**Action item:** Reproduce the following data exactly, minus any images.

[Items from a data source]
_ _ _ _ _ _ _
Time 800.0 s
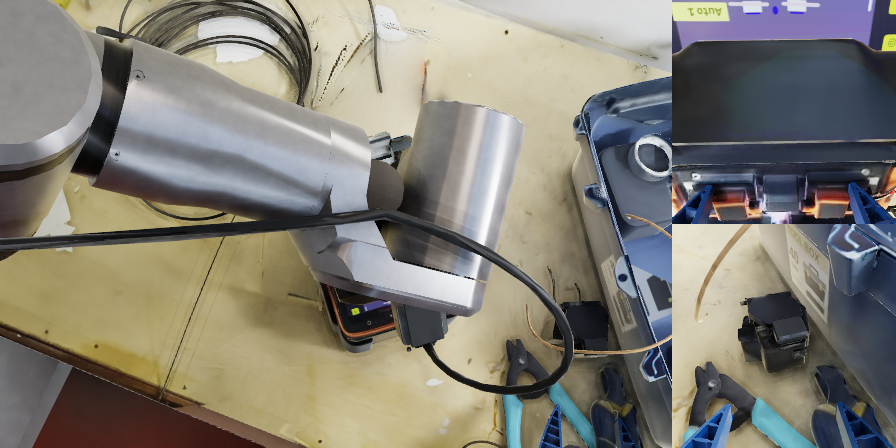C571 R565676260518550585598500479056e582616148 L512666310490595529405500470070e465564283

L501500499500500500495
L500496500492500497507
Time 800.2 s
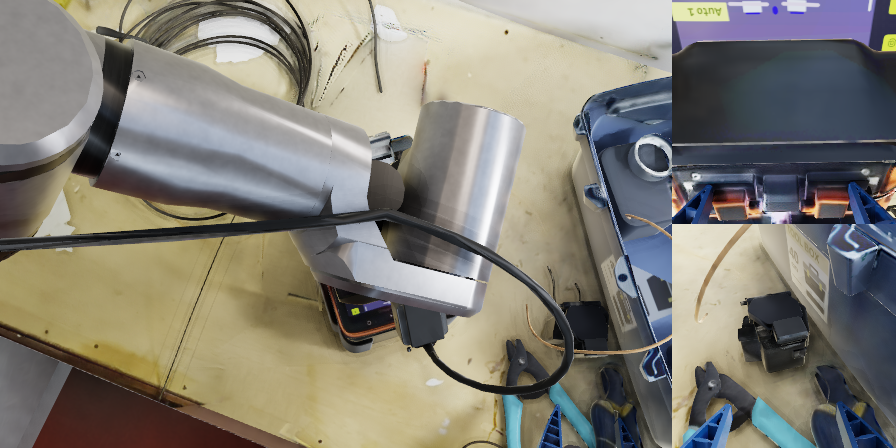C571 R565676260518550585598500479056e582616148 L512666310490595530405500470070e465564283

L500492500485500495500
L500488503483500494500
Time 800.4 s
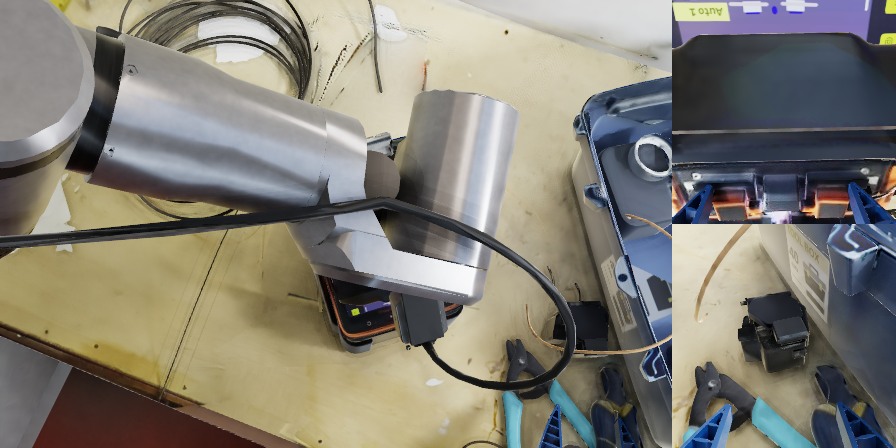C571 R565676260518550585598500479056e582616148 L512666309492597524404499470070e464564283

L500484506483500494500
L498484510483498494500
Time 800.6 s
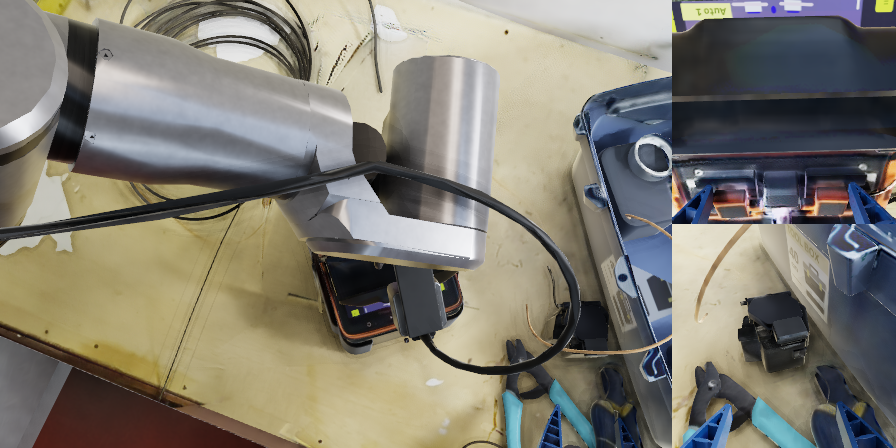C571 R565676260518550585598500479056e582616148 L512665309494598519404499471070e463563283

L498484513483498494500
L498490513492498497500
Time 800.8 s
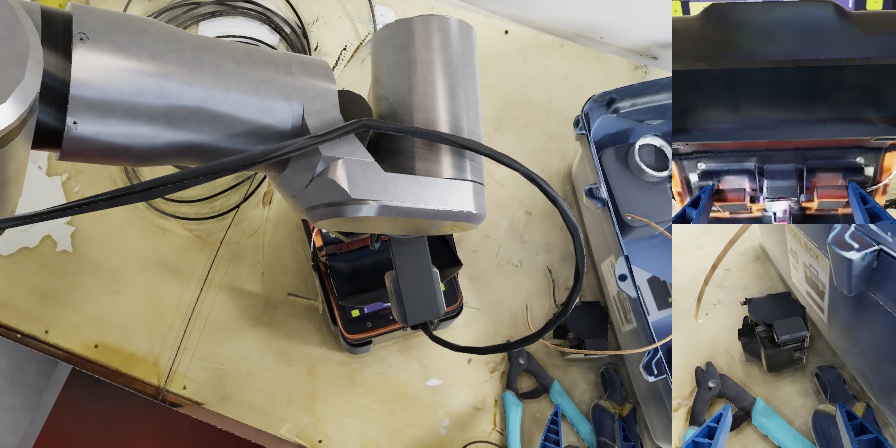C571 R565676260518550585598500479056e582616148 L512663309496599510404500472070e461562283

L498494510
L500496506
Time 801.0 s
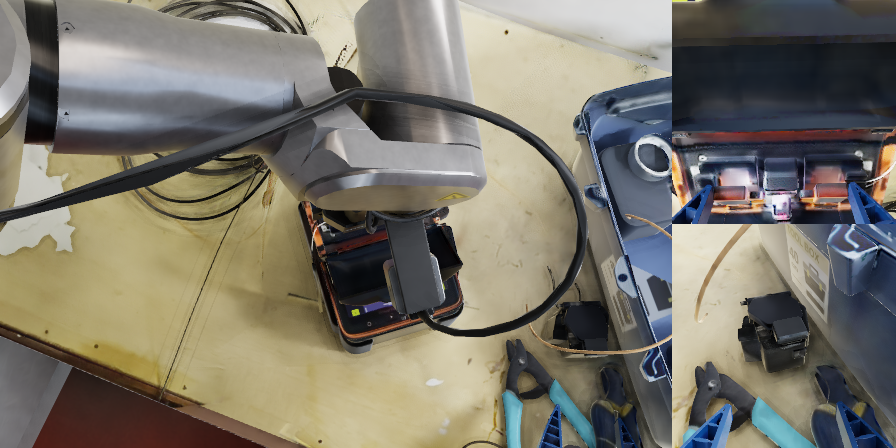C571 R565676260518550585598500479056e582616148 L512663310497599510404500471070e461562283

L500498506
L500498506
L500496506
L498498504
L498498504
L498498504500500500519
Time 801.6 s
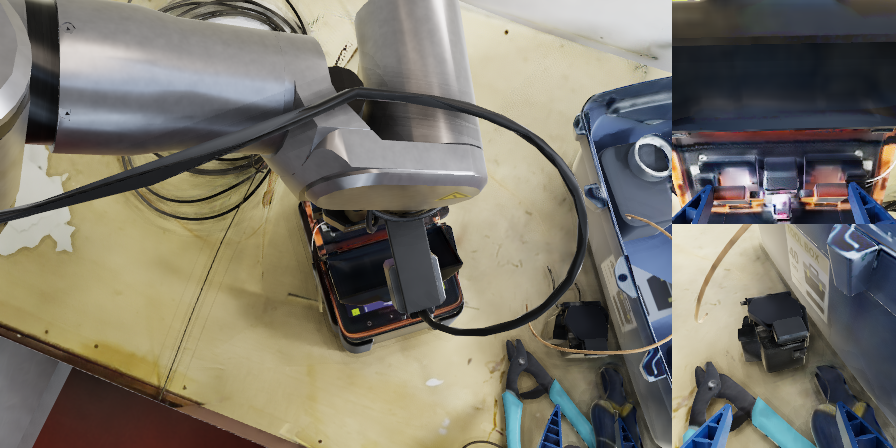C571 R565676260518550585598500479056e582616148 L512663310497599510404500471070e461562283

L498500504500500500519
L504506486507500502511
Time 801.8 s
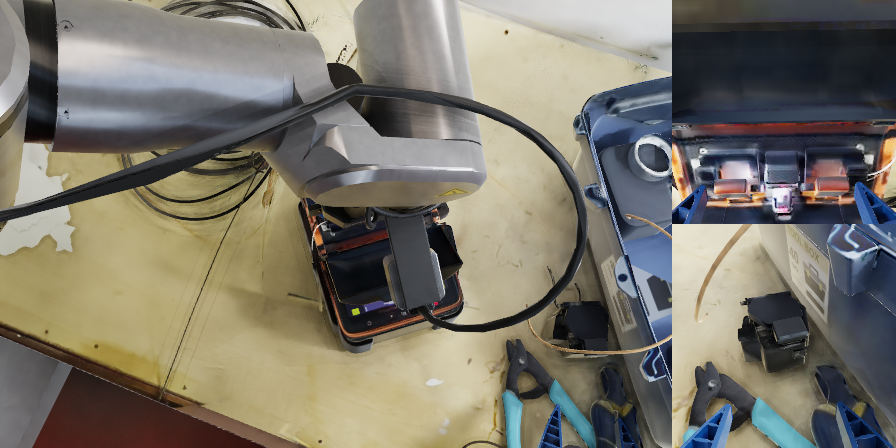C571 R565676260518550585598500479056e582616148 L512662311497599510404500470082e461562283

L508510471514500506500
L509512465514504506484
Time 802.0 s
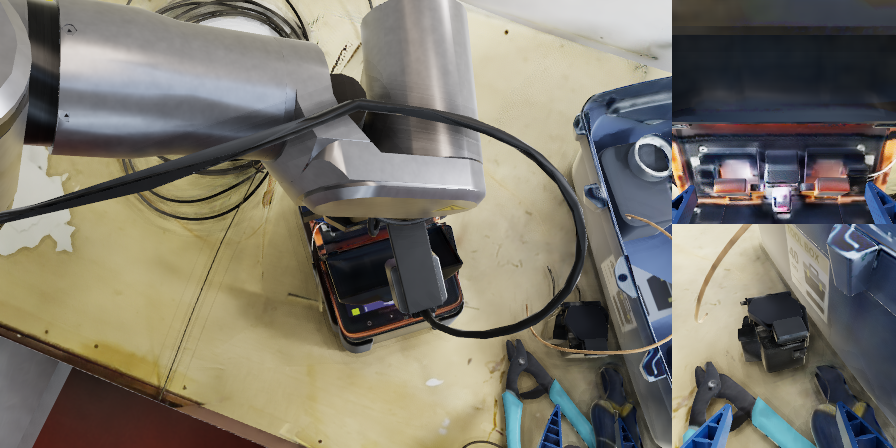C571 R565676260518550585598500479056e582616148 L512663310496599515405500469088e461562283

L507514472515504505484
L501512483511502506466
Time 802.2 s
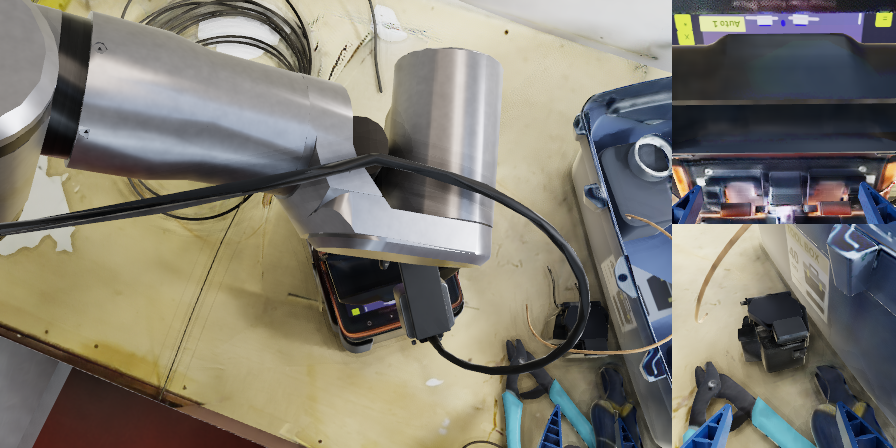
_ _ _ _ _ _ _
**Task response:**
Time 800.0 s
C571 R565676260518550585598500479056e582616148 L512666310490595529405500470070e465564283

L501500499500500500495
L500496500492500497507
Time 800.2 s
C571 R565676260518550585598500479056e582616148 L512666310490595530405500470070e465564283

L500492500485500495500
L500488503483500494500
Time 800.4 s
C571 R565676260518550585598500479056e582616148 L512666309492597524404499470070e464564283

L500484506483500494500
L498484510483498494500
Time 800.6 s
C571 R565676260518550585598500479056e582616148 L512665309494598519404499471070e463563283

L498484513483498494500
L498490513492498497500
Time 800.8 s
C571 R565676260518550585598500479056e582616148 L512663309496599510404500472070e461562283

L498494510
L500496506
Time 801.0 s
C571 R565676260518550585598500479056e582616148 L512663310497599510404500471070e461562283

L500498506
L500498506
L500496506
L498498504
L498498504
L498498504500500500519
Time 801.6 s
C571 R565676260518550585598500479056e582616148 L512663310497599510404500471070e461562283

L498500504500500500519
L504506486507500502511
Time 801.8 s
C571 R565676260518550585598500479056e582616148 L512662311497599510404500470082e461562283

L508510471514500506500
L509512465514504506484
Time 802.0 s
C571 R565676260518550585598500479056e582616148 L512663310496599515405500469088e461562283

L507514472515504505484
L501512483511502506466
Time 802.2 s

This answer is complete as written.